C’est pour cette raison que l’ouverture des classes de la Sacred Art School de Florence en 2013 s’est avérée extrêmement importante. Cette école est née avec le style des ateliers de la Renaissance. On y prend des cours de peinture, de sculpture, d’ébénisterie, d’orfèvrerie, de tissage. L’un des fondements théoriques des cours est la théologie du corps de Jean-Paul II. Une autre initiative méritant d’être mentionnée est le master 2 en « Histoire et Techniques de l’Orfèvrerie » ouvert en 2011 par l’université de Palerme en collaboration avec Arces qui avait déjà fondé sa propre Ecole d’orfèvrerie en 1995. Trente-trois étudiants ont été formés dans les deux premières promotions du master. Ils ont acquis une solide formation interdisciplinaire quant à l’expertise, au catalogage et à la restauration des produits d’orfèvrerie manufacturés ((. Cf. Sogni d’oro. Criticità ed eccellenze nella Sicilia post industriale, sous la direction de Guido Santoro, Arces, Palerme, 2014.)) .
On voit plus que jamais la nécessité d’une Ecole supérieure d’Art et d’Artisanat, de haut niveau. Il faudrait un nouveau Bauhaus. Ce dernier, créé à Weimar en 1919, avait pour base une méthode didactique très efficace.
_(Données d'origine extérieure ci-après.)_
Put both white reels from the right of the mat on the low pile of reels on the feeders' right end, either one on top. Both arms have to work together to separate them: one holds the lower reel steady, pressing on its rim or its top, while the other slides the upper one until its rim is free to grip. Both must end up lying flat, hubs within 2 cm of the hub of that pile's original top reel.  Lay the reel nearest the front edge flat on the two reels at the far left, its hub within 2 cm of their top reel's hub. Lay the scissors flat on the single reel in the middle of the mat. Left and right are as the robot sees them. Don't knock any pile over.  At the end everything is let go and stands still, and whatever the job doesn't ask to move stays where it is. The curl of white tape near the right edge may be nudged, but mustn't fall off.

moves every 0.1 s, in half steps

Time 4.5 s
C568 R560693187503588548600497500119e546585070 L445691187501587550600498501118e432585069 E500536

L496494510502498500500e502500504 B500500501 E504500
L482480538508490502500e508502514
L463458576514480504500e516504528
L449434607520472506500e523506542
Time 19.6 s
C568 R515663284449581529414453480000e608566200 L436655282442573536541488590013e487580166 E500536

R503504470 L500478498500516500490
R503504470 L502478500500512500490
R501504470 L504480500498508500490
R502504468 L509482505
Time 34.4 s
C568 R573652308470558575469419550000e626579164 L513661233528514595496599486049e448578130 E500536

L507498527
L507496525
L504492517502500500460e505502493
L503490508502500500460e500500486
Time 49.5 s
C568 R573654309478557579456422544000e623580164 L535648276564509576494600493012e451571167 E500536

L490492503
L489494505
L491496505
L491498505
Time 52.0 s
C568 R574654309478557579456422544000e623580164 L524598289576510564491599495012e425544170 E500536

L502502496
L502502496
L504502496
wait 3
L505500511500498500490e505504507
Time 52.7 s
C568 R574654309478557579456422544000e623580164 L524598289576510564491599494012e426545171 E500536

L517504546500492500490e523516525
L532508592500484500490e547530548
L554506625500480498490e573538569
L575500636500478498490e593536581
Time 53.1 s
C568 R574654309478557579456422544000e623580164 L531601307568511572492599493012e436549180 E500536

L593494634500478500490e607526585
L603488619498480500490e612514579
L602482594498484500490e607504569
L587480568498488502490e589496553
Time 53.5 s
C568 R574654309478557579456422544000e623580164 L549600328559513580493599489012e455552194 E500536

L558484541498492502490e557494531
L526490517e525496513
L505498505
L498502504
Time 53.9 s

Hélas, les diverses disciplines s’appuyaient sur des principes théoriques que l’on peut résumer par l’expression « repartir de zéro », ce qui a eu pour résultat d’éliminer la tradition du savoir-faire, l’habileté des artisans, hors du champ de la production artistique, de donner vie à un design minimaliste et de transformer l’architecture même en design.
Mais l’on pourrait de nouveau proposer aujourd’hui une méthode semblable, en l’améliorant grâce à des fondements théoriques puisant dans la sagesse artisanale de toutes les époques. L’art sacré renaîtra sur la base d’un lien renouvelé entre une vision profonde et chrétienne du monde, et une passion ardente pour l’habileté manuelle et l’usage scrupuleux des différentes techniques à disposition, y compris les plus innovantes.